Once that was done, I needed to extract the important columns. I took only the messages types that were labelled “message” because the output had also recorded random things like starting a poll, sending a location, sending a sticker etc. and these did not contain actual text. I then also filtered it to only give me the important components of date, text, and who the text was from. I then relabeled it to make it easier to understand.
msg_df_filtered = msg_df[msg_df.type=="message"] #filter only message type message
msg_df_filtered = msg_df_filtered[["date","text","from"]] #filter important variables
msg_df_filtered = msg_df_filtered.replace({'from' : { 'FriendA' : 'A', 'FriendB' : "B", 'FriendC' : "C", "FriendD" : "D", "FriendE" : "E" , "FriendF" : "F" , "FriendG" : "G", "FriendH" : "H" }}) #rename senders
msg_df_filtered.head(3)
I also noticed that some of the messages contained random characters and I needed to get rid of those so that proper words could be formed.
temp = msg_df_filtered #duplicate the df
temp['text'] = temp['text'].str.replace('[^A-Za-z0-9]+', " ") #replace all non-alaphabet characters
temp = temp.dropna() #remove the na
3. Visualizing the Data
Most common word used
Finally, we were done and ready to get on with the fun stuff! In order to count the number of words, I first joined all the words from the text column together before changing them all to lower caps and splitting them up. I then used value_counts
and pulled the top 100 words used in the chat
common_word = pd.Series(' '.join(temp['text']).lower().split()).value_counts()[:100] #show top 100 words used
common_word = common_word.reset_index().rename(columns={"index":"Word", 0:"Count"}) #reset the index and rename the columns
I then plotted it out using plotly.express
in a simple bar chart. Clearly the word “the” was extremely popular
import plotly.express as px
fig = px.bar(common_word, x='Word', y='Count')
fig.show()
Who sent the most messages?
In order to see who had sent the most messages, I then used value_counts
on the from column and plotted it out too.
messages_sent = temp['from'].value_counts()
messages_sent = messages_sent.reset_index().rename(columns={"index":"User", "from":"Count"})
fig2 = px.bar(messages_sent, x='User', y='Count')
fig2.show()
Who responds to who?
This was an interesting one. I wanted to gauge interactions and see who replied the most after whom. I hence created a simple loop to create a list, recording which person tended to reply after which other person. From the looks of it, I guess person A had a lot of fun replying after himself.
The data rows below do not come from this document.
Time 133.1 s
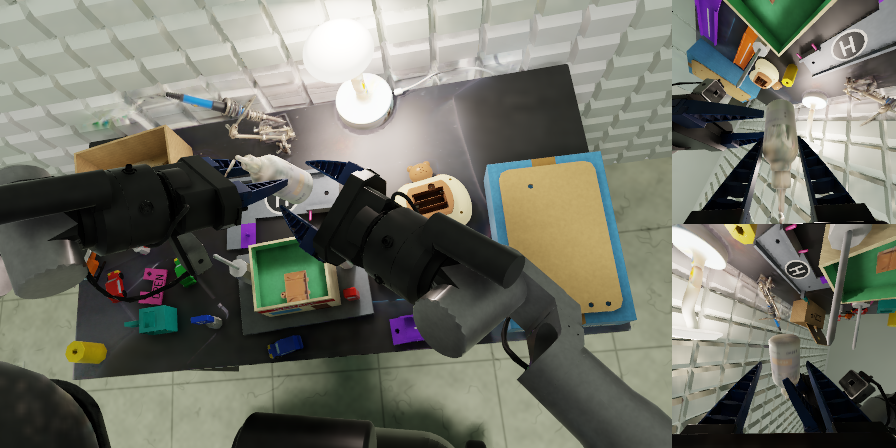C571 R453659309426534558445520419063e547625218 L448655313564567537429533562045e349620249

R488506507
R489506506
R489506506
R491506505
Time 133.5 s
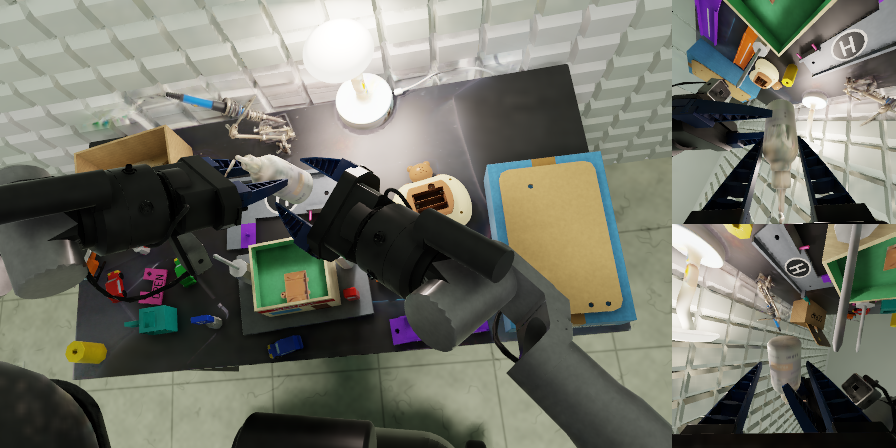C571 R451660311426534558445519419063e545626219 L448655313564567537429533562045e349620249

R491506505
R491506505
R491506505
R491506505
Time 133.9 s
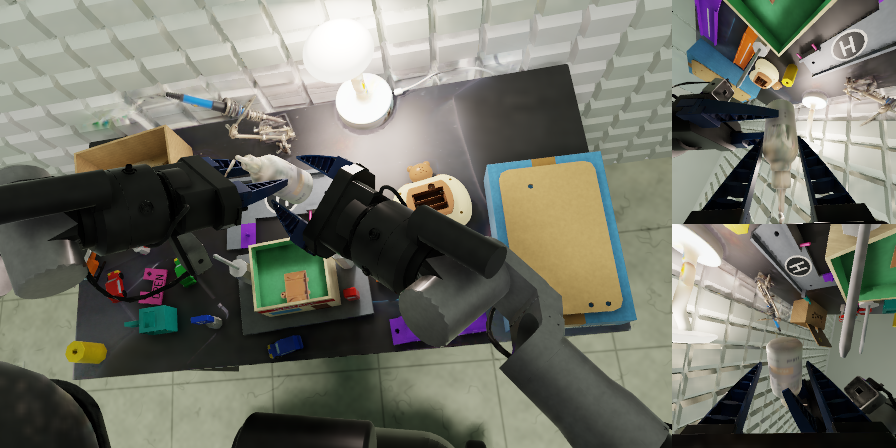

replies = [temp.iloc[n,2] + " to " + temp.iloc[(n-1),2] for n in range(1,len(temp))] #list constructor to create replying list
replies.insert(0,"A to A") #insert an initial convo to make list same length as df
temp['Replies'] = replies #added list to df
replies_to = temp['Replies'].value_counts() #count
replies_to = replies_to.reset_index().rename(columns={"index":"Replies", "Replies":"Count"}) #reset index and rename
fig3 = px.bar(replies_to, x='Replies', y='Count')
fig3.show()
Custom words
Finally, I wanted to a list of custom words that allowed me to see how many times the word had been used. I created a list of these words and then counted the number of times they appeared in the pd.Series
from our text data.
list_words = ["fun", "love","joy","anger","hate","upset"] #create list of custom words
int_word_count = [sum(pd.Series(' '.join(temp['text']).lower().split())==i) for i in list_words] #count number of times they appeared
#create df to store
int_words = pd.DataFrame(
{"Word" : list_words,
"Count" : int_word_count}
)
#plot df
px.bar(int_words, x="Word",y="Count",color_discrete_sequence=px.colors.qualitative.G10)
I guess we all love each other a lot and have plenty of fun.
Conclusion
So there you have it! A fun little exploration of words and phrases in a group chat. Thanks for reading and hope you found it interesting!